Anticommunistic group in Communist Albania

Xhevdet Mustafa

Halit Bajrami in court

The Mustafa Band was a group of four Albanian exiles who wanted to kill Enver Hoxha in 1982. The plan failed and two of its members were killed and one arrested.

==Members==
- Sabaudin HasnedarKIA (Dino) – chairman of the group. Born c. 1925, a marginalized communist and friend of Halit, and fled to Greece with him in 1950. After leaving Greece he settled in Italy, where he owner of a commercial laundry in Rome.
- Xhevdet MustafaKIA (Jerry) – born 1940, fled Albania for the US in 1964 and settled to Staten Island, New York, where he operated a car repair company. Mustafa was associated with Albanian mafia boss Xhevdet Lika and obtained financing from Leka I, Crown Prince of Albania. All were allegedly in the drug trade and Mustafa was already facing a 1981 indictment, and fled the country. At the age of 42 he led the mission alongside Sabaudin.
- Halit Bajrami (Alex) – born 1925, friend of Sabaudin and fled to Greece with him in 1950. Halit settled in New Zealand where he became an agent of the Sigurimi, the Albanian secret police. He was 57 at the time of the mission.
- Fadil Kaceli (Fred) – brother of painter Sadik Kaceli. Date of birth unknown. Fadil settled in New Zealand. He returned to New Zealand after the failed mission.

==Operation==
Though the personal motives for the infiltration are not clear, the former members and Albanian prosecutors concur that the objective was the assassination of Hoxha and the idea was hatched in 1975 at the wedding of the pretender to the Albanian throne King Leka I. The operation was also thought to have been backed by Yugoslavia as retaliation against the 1981 protests in Kosovo.

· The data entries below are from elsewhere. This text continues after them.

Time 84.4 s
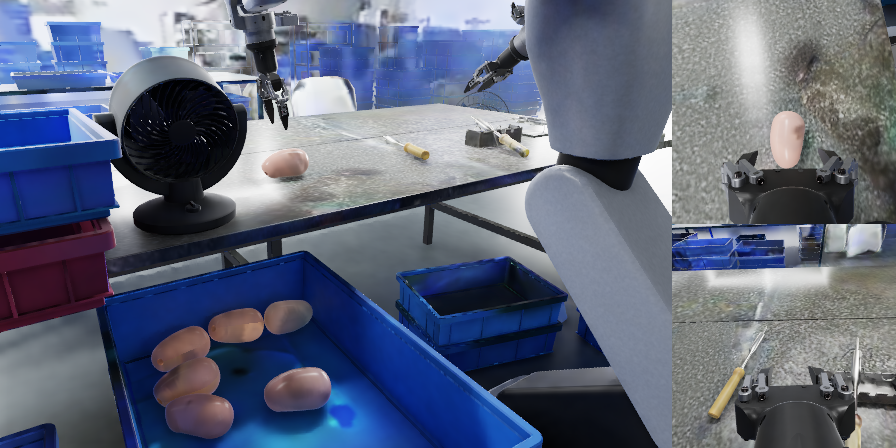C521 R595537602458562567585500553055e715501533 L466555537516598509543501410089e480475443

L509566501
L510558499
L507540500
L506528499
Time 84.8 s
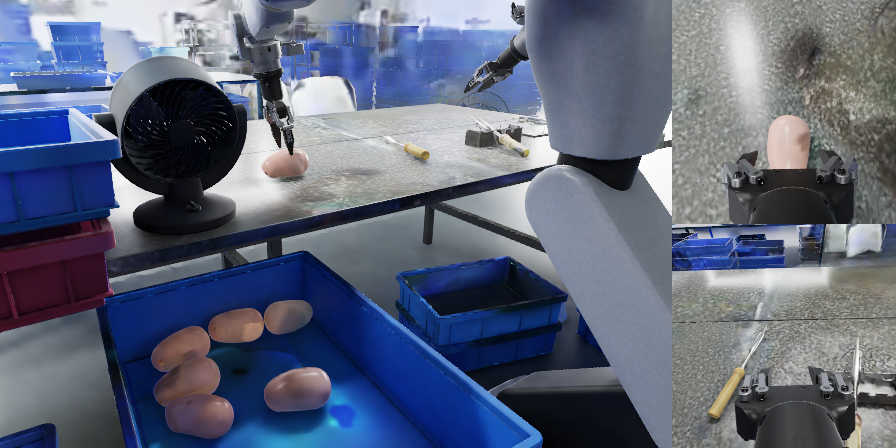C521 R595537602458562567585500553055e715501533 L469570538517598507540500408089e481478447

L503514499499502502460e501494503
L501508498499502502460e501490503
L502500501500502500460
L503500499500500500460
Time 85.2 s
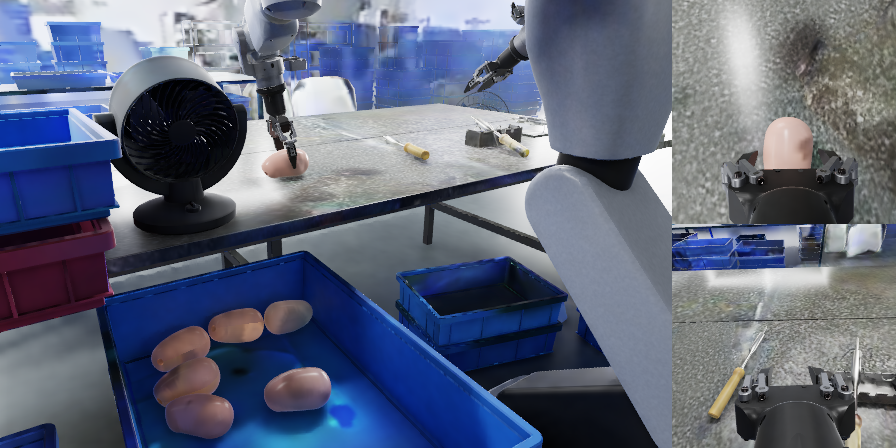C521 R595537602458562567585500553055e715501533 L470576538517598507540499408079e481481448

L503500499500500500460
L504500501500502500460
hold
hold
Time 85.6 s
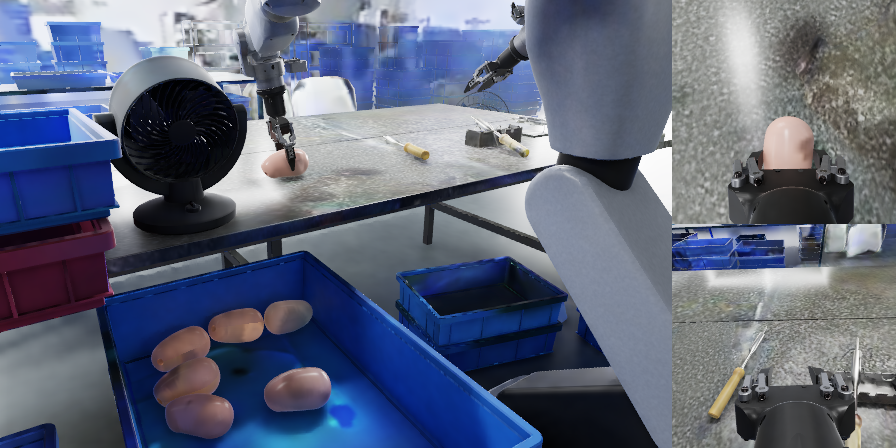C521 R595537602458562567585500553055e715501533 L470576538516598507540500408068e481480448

All four banded together in Italy in 1982, where they obtained supplies. Halit was an informant who obtained approval from the Sigurimi to participate in the mission. Halit planned to secure the group's capture by sending details of the operation to agency headquarters via contacts in Rome and Paris.

Although Fadil had planned to join the infiltration, he was injured just before the launch of the speedboat. Fadil recuperated in Italy then returned to his home in New Zealand. The remaining partisans crossed the Strait of Otranto and arrived at the Albanian coast on the night of 24–25 September 1982 near Divjakë. Albanian forces had been tipped off by Halit and were looking for the group at two landing points, but Xhevdet decided to change the plans due to Fadil's withdrawal. Xhevdet, Sabaudin, and Halit came ashore undetected and disappeared in the Karavasta forest, about 50 miles (90 km) away from Tirana. The group was equipped with rifles, pistols, binoculars, a radio transmitter, and money.

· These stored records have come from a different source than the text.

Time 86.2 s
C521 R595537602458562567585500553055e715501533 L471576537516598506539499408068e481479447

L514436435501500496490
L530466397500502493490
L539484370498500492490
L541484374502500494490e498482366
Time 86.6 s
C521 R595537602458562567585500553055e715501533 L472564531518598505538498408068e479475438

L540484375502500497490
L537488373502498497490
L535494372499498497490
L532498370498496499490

At dawn, Xhevdet and Sabaudin went exploring and killed two patrolmen who discovered them. They returned to Halit, and half an hour later a patrol boat approached them, ordering them to surrender. Xhevdet opened fire, killing two officers, and took a fisherman captive. They exited the forest and started along the road toward Tirana under the guise of a police patrol, debating on whether to travel on the roads or get to Tirana the same day. They arrived late that night at a small bridge northeast of Divjakë and rested.

The next morning, the civilian led the three gang members to the town of Rrogozhinë, where they found a train station. Halit purchased tickets for the afternoon train to Tirana. After a long wait, the group was approached by police officers, who asked Sabaudin for identification. Halit replied that they had no papers and were all saboteurs.

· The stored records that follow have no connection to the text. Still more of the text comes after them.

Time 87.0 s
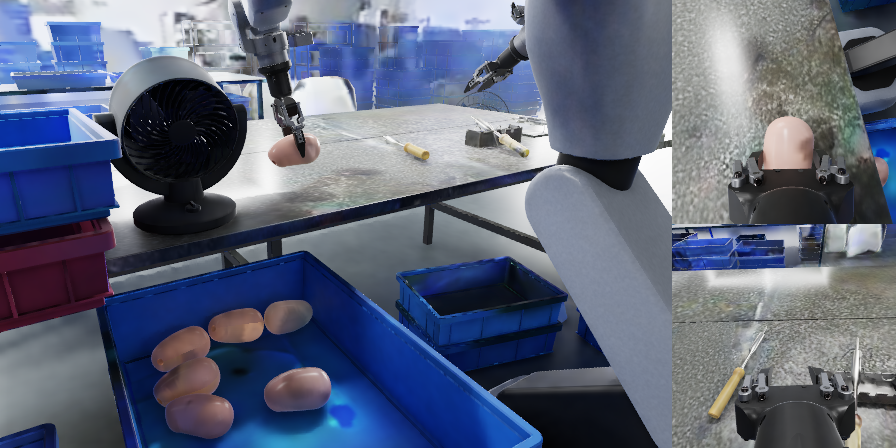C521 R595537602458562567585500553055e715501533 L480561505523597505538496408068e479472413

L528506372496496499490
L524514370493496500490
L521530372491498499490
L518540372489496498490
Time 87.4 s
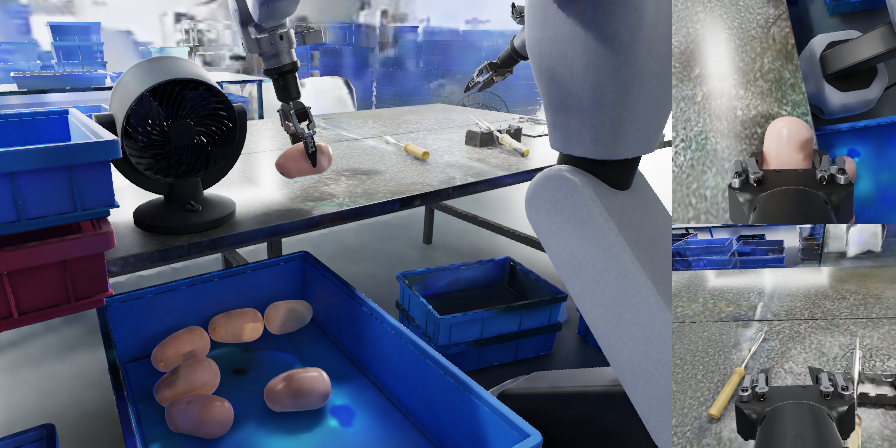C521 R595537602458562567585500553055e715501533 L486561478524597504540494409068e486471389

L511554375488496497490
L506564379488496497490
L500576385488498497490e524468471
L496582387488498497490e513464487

Halit was taken into custody by the officers. Xhevdet fled, stealing a FSC Żuk delivery van. Sabaudin also fled, jumping into a bunker where a standoff ensured. Sabaudin attempted to rally forces to join him on the march to Tirana, but was shot by riflemen in the firefight and committed suicide. Meanwhile, Xhevdet drove southwest, stopping to carjack a driver who drove them to Lushnjë. He hid in a residence, taking the family hostage for two hours. Xhevdet shot himself as an armored vehicle knocked down one of the walls.

==Aftermath==
Halit, the sole survivor of the three who arrived in Albania, was held in protective custody for questioning and testified in 1983 against the former Minister of Defence Kadri Hazbiu, who had been removed from his post on 10 October 1982 and was suspected of working for Yugoslavia and the CIA, as well as providing hiding places for the group. Hazbiu was convicted of abuse of office and executed in 1983. Halit Bajrami was released and returned to his home in New Zealand. Hoxha later died from a heart attack on April 11, 1985.

The exiled Leka (I), Crown Prince of Albania, denied authorizing the operation, claiming both that it was suicidal and that it was done without his knowledge.